Outra história que Chiquinho não contou aconteceu anos atrás. “Um dia o passarinho que meu pai tinha em casa escapou da gaiola e foi atropelado na rua. Ele ficou arrasado e chorou muito. O menino que ele estava atendendo quando o episódio aconteceu saiu do salão e voltou logo em seguida com outro passarinho, que ele pediu para a mãe comprar porque não queria que o Seu Chiquinho ficasse triste”. 

FÉRIAS MERECIDAS

Há três meses, Seu Chiquinho pendurou o avental branco, que sempre fez questão de usar durante o expediente, e vive em repouso em sua casa, no andar de cima do salão. “É ali que recebe os amigos e as visitas. Muitos clientes vêm cortar o cabelo e aproveitam para subir para dar um oi”, informa Ilda, que explica que o pai não tem nenhuma doença. “Ele está muito velhinho…”.

Seu Chiquinho também deixa de escrever suas memórias no jornal, algo que sempre fez com muito amor, revela a filha. “Ele adorava compartilhar suas recordações sobre o bairro. Quero aproveitar esse momento para agradecer a editora Denise Delfim, que cedeu a ele o espaço que o deixou ainda mais famoso. Agradeço aos leitores e aos clientes do salão; meu pai sempre teve um respeito muito grande por sua clientela”.

Para o Pedaço da Vila foi uma grande honra ter Seu Chiquinho durante esta década.
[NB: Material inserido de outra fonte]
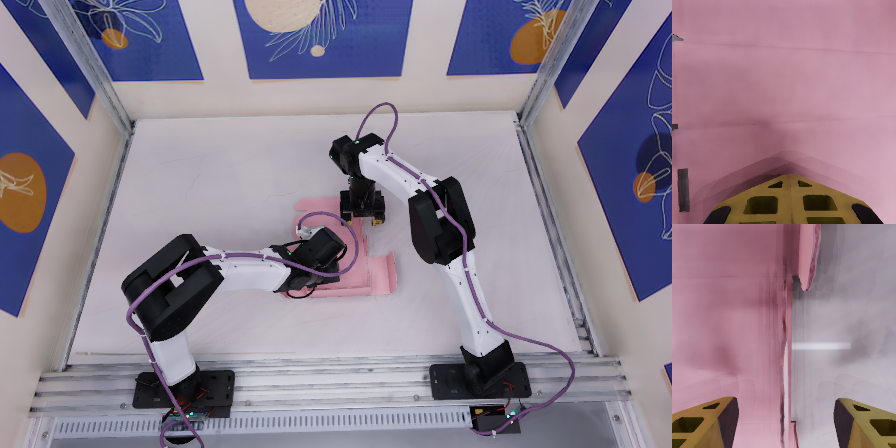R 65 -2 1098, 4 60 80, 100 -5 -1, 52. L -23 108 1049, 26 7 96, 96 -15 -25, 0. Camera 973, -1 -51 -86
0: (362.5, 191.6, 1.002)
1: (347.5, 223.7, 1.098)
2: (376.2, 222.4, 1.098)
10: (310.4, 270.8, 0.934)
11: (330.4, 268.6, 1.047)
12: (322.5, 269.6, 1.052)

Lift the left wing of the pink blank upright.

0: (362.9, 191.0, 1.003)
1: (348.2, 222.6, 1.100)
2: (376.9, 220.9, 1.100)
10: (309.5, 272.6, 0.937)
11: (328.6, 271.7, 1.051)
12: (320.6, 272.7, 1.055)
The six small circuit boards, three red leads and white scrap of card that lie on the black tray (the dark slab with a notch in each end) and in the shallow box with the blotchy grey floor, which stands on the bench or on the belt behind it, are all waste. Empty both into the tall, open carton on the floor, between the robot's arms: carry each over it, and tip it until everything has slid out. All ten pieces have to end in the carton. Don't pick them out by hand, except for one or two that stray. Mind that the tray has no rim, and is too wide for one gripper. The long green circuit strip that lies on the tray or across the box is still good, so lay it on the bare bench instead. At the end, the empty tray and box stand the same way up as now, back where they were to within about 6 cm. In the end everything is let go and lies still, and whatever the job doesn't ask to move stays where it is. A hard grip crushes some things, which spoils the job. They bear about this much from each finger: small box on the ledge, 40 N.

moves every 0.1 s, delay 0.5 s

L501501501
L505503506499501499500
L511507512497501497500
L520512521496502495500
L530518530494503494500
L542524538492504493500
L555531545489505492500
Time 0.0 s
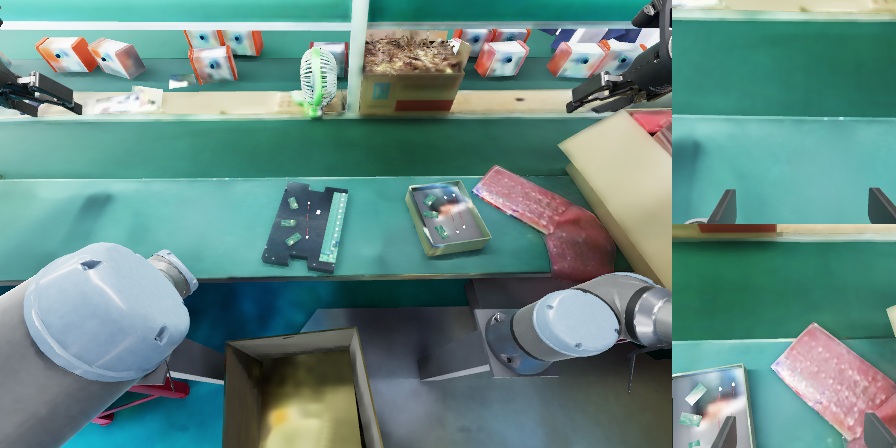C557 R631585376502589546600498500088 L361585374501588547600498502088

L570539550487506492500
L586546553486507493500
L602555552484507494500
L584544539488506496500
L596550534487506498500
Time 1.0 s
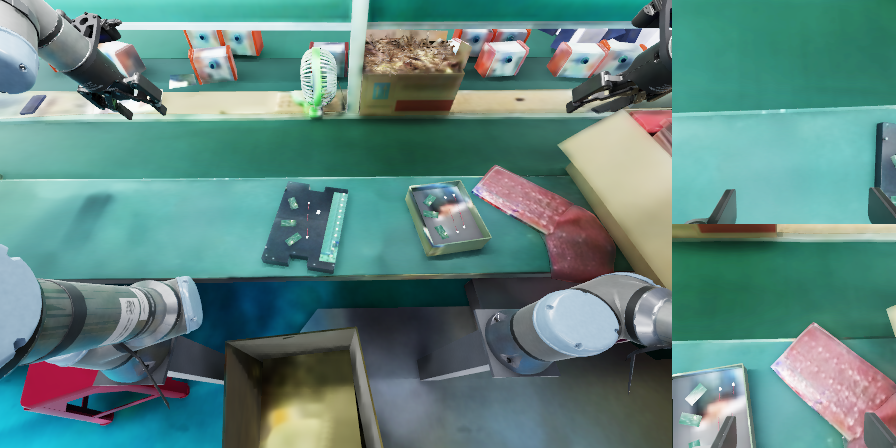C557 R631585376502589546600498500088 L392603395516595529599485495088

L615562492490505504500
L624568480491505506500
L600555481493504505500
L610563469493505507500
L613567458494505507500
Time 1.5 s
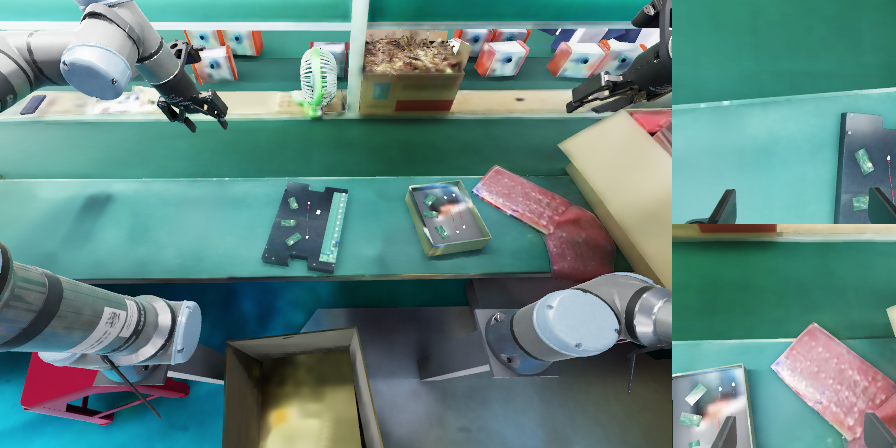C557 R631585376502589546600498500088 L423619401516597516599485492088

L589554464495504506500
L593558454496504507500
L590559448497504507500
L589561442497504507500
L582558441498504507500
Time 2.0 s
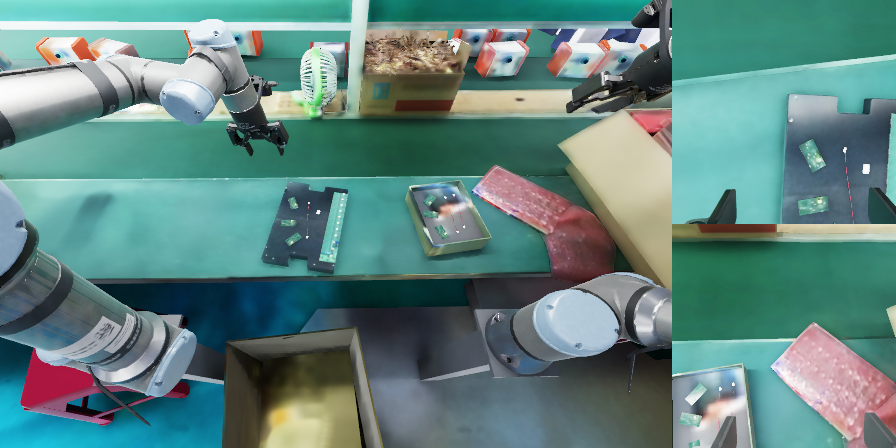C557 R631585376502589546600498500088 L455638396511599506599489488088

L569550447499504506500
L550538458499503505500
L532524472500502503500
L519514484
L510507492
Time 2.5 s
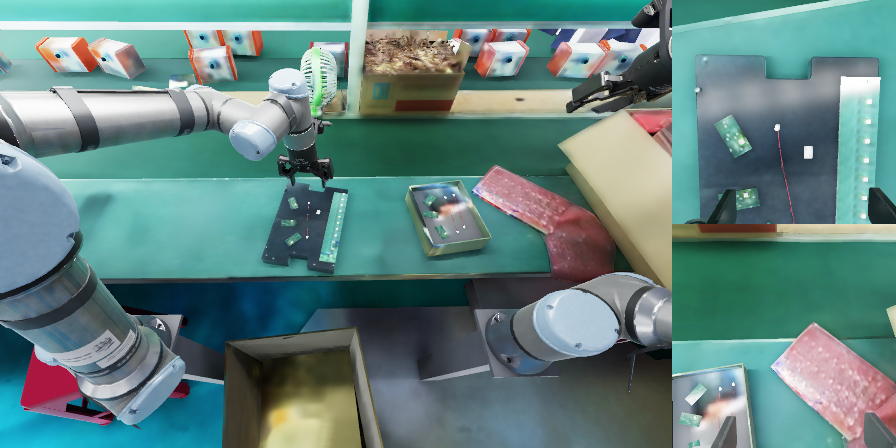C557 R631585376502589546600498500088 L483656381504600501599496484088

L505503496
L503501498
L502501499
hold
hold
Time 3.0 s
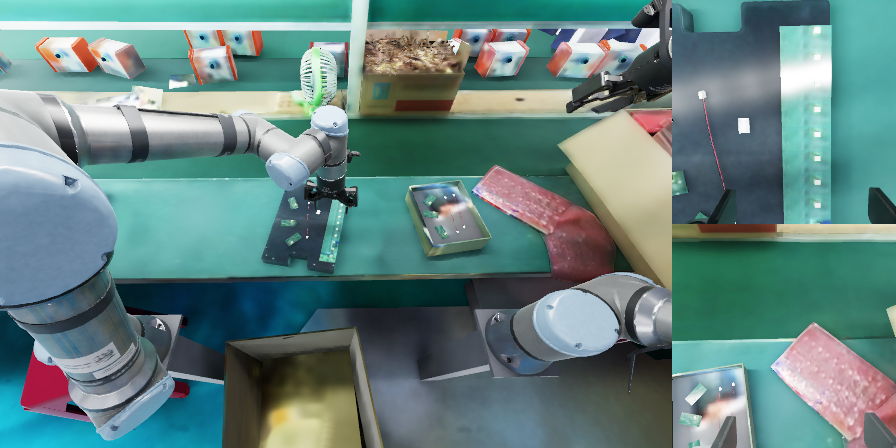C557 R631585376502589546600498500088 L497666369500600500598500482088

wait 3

Suas memórias são registros importantes sobre a história do bairro. Graças a ele essa história poderá ser transmitida para as gerações futuras. Suas memórias continuarão mais vivas do que nunca em nosso site e nas conversas da vizinhança — amigos de uma vida toda.

Seu Chiquinho sempre dizia que a saudade que ele mais sentia da Vila Mariana de antigamente era a forte amizade da vizinhança. “A união entre os moradores formava uma grande família. Quando uma pessoa adoecia, todos ajudavam. Essa relação nos dava muita confiança e tranquilidade, pois todos sabiam que poderiam contar uns com os outros”. Esse amor pelo bairro, pela família, pelo trabalho e amigos faz com que Seu Chiquinho seja eterno nos nossos corações.